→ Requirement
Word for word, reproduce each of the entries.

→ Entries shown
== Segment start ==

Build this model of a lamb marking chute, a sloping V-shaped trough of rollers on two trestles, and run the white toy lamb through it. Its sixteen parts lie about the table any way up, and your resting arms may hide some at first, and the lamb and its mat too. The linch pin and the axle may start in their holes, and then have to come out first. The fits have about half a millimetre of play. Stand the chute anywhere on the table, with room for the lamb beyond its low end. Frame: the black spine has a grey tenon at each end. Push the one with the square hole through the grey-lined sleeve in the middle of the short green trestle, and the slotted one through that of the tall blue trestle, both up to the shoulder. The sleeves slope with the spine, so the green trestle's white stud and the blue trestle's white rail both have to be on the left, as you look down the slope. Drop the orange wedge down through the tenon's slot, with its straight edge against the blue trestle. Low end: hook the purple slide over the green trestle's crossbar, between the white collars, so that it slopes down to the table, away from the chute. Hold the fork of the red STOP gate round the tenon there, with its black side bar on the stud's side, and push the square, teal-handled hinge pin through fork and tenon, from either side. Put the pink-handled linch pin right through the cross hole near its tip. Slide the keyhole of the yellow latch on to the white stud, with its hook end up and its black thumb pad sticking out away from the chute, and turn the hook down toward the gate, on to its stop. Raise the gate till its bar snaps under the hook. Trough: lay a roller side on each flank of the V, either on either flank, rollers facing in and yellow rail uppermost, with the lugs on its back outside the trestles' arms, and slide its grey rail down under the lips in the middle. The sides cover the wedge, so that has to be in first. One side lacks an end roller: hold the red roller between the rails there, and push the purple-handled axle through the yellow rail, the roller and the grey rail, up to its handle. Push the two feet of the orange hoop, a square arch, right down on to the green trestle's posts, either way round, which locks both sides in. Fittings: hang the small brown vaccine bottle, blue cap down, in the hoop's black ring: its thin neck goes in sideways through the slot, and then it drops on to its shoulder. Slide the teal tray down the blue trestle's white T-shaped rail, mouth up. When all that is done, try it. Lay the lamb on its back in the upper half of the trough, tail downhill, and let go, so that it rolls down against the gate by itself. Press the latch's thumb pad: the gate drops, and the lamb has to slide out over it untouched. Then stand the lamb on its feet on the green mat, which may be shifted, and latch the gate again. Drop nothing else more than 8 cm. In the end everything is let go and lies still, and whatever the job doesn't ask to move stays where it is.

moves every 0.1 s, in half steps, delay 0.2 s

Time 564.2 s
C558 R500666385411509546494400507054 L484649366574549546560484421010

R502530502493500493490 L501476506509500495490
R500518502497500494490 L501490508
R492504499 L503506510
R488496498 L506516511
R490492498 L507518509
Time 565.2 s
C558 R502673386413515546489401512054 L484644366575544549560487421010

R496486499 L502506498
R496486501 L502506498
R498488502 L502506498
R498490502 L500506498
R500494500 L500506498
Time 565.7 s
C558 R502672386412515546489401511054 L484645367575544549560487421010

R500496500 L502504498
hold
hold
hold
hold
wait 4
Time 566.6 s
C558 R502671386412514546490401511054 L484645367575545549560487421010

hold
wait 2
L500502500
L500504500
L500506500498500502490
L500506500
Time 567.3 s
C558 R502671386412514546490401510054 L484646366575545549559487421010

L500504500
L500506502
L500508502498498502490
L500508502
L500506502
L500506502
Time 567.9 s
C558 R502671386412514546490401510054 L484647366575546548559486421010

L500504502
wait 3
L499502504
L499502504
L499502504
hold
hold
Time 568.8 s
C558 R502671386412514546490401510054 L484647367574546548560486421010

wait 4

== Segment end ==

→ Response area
Build this model of a lamb marking chute, a sloping V-shaped trough of rollers on two trestles, and run the white toy lamb through it. Its sixteen parts lie about the table any way up, and your resting arms may hide some at first, and the lamb and its mat too. The linch pin and the axle may start in their holes, and then have to come out first. The fits have about half a millimetre of play. Stand the chute anywhere on the table, with room for the lamb beyond its low end. Frame: the black spine has a grey tenon at each end. Push the one with the square hole through the grey-lined sleeve in the middle of the short green trestle, and the slotted one through that of the tall blue trestle, both up to the shoulder. The sleeves slope with the spine, so the green trestle's white stud and the blue trestle's white rail both have to be on the left, as you look down the slope. Drop the orange wedge down through the tenon's slot, with its straight edge against the blue trestle. Low end: hook the purple slide over the green trestle's crossbar, between the white collars, so that it slopes down to the table, away from the chute. Hold the fork of the red STOP gate round the tenon there, with its black side bar on the stud's side, and push the square, teal-handled hinge pin through fork and tenon, from either side. Put the pink-handled linch pin right through the cross hole near its tip. Slide the keyhole of the yellow latch on to the white stud, with its hook end up and its black thumb pad sticking out away from the chute, and turn the hook down toward the gate, on to its stop. Raise the gate till its bar snaps under the hook. Trough: lay a roller side on each flank of the V, either on either flank, rollers facing in and yellow rail uppermost, with the lugs on its back outside the trestles' arms, and slide its grey rail down under the lips in the middle. The sides cover the wedge, so that has to be in first. One side lacks an end roller: hold the red roller between the rails there, and push the purple-handled axle through the yellow rail, the roller and the grey rail, up to its handle. Push the two feet of the orange hoop, a square arch, right down on to the green trestle's posts, either way round, which locks both sides in. Fittings: hang the small brown vaccine bottle, blue cap down, in the hoop's black ring: its thin neck goes in sideways through the slot, and then it drops on to its shoulder. Slide the teal tray down the blue trestle's white T-shaped rail, mouth up. When all that is done, try it. Lay the lamb on its back in the upper half of the trough, tail downhill, and let go, so that it rolls down against the gate by itself. Press the latch's thumb pad: the gate drops, and the lamb has to slide out over it untouched. Then stand the lamb on its feet on the green mat, which may be shifted, and latch the gate again. Drop nothing else more than 8 cm. In the end everything is let go and lies still, and whatever the job doesn't ask to move stays where it is.

moves every 0.1 s, in half steps, delay 0.2 s

Time 564.2 s
C558 R500666385411509546494400507054 L484649366574549546560484421010

R502530502493500493490 L501476506509500495490
R500518502497500494490 L501490508
R492504499 L503506510
R488496498 L506516511
R490492498 L507518509
Time 565.2 s
C558 R502673386413515546489401512054 L484644366575544549560487421010

R496486499 L502506498
R496486501 L502506498
R498488502 L502506498
R498490502 L500506498
R500494500 L500506498
Time 565.7 s
C558 R502672386412515546489401511054 L484645367575544549560487421010

R500496500 L502504498
hold
hold
hold
hold
wait 4
Time 566.6 s
C558 R502671386412514546490401511054 L484645367575545549560487421010

hold
wait 2
L500502500
L500504500
L500506500498500502490
L500506500
Time 567.3 s
C558 R502671386412514546490401510054 L484646366575545549559487421010

L500504500
L500506502
L500508502498498502490
L500508502
L500506502
L500506502
Time 567.9 s
C558 R502671386412514546490401510054 L484647366575546548559486421010

L500504502
wait 3
L499502504
L499502504
L499502504
hold
hold
Time 568.8 s
C558 R502671386412514546490401510054 L484647367574546548560486421010

wait 4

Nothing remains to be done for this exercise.